The results obtained using two methods for determining blood atherogenicity (mmLNP and mmLDL cholesterol) indicate that 20-30% of the biochemical diagnosis errors of subclinical atherosclerosis are associated with increased atherogenicity of these merkers.

The developed method was used by the authors to study the atherogenicity of the isolated mNLPs in the hemolytic test using autologous human red blood cells as targets. The results obtained indicate that, with the same cholesterol content in mmLD, prepared from individual sera of patients with carotid artery atherosclerosis, in the new test for determining atherogenicity by lysis of own red blood cells, they differ in lytic activity.

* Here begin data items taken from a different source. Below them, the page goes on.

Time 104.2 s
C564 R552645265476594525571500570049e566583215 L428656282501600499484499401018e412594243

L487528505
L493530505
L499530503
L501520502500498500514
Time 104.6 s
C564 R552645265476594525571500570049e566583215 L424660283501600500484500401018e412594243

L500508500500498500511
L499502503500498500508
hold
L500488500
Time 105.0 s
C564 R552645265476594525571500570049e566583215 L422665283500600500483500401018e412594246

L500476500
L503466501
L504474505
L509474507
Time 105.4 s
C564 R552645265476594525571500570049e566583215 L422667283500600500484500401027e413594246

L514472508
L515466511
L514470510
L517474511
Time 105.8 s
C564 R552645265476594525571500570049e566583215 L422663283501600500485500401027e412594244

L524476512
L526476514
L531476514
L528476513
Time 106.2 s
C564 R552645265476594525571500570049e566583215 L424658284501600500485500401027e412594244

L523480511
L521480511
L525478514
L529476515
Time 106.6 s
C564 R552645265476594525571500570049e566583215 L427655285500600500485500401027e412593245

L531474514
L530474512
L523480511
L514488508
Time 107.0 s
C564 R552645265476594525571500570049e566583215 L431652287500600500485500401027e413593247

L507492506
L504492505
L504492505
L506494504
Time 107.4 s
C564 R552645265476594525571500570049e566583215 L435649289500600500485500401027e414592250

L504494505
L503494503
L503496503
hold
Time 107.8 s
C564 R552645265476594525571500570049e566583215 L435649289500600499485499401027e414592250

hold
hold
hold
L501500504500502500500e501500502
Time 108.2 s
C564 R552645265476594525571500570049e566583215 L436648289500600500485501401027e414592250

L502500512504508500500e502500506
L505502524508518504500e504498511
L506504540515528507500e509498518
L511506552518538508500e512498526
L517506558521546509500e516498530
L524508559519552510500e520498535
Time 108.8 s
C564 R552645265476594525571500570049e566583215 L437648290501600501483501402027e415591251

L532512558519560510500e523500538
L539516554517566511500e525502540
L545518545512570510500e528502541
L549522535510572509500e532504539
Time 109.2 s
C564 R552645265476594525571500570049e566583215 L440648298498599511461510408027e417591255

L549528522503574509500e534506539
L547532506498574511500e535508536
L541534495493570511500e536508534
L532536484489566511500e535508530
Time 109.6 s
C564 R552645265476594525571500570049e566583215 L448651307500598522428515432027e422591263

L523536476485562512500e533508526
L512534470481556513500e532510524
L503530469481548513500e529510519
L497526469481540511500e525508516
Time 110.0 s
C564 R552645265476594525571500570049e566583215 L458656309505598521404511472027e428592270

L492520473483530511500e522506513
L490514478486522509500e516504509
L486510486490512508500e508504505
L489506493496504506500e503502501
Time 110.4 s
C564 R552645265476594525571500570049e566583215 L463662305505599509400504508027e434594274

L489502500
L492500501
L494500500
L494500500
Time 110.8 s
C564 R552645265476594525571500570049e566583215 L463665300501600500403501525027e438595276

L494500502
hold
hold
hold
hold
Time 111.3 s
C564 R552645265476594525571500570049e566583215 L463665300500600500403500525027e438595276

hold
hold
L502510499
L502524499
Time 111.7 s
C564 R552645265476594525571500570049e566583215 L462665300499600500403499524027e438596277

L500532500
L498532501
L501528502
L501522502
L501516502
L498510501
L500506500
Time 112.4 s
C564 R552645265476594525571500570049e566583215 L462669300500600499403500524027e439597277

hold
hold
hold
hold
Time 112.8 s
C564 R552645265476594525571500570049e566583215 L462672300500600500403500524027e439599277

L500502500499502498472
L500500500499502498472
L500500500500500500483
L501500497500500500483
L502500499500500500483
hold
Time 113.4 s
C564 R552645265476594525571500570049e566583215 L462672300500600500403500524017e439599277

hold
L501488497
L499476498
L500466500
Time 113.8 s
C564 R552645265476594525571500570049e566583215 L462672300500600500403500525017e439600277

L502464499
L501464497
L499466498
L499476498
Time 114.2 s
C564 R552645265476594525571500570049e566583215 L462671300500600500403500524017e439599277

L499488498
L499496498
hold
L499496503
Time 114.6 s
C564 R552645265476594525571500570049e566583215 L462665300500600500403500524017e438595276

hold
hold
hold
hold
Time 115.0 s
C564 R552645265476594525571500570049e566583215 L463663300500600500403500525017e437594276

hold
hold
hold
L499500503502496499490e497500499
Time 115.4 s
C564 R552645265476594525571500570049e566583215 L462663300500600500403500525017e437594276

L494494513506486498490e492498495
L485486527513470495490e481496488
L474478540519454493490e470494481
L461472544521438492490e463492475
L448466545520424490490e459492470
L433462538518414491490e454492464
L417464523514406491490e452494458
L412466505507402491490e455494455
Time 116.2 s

Thus, the isolation of mNLP from human blood serum allows us to study its functional activity and, thus, from the quantitative characteristics of this key marker of atherosclerosis to the assessment of qualitative characteristics, i.e. degree of pathogenicity. Evaluation of the degree of pathogenicity (lytic activity) will make it possible to predict the speed (severity) of the course of the atherosclerotic process, on the one hand, to monitor the effectiveness of therapy, on the other hand.

Claims (1)

The method of isolation and determination of cholesterol of multiply modified low density lipoproteins (mm LDL) in human serum, namely, that the blood serum is treated with a 20% buffer solution of polyvinylpyrrolidone with a molecular weight of 35,000 (PVP-35000) with a volume ratio of serum: PVP (1 , 0: 0.84), followed by incubation for 10 min at room temperature, mmLNP aggregates are precipitated by centrifugation at 9000 rpm for 10 min at 23 ° C, decanted, the mmLNP precipitate is dissolved in buffer without PVP-35000 and determinedcholesterol in the precipitate and when the cholesterol level in mmLDL is more than 6.6 mg / dl, an increased mmLDL level is observed in the examined individual.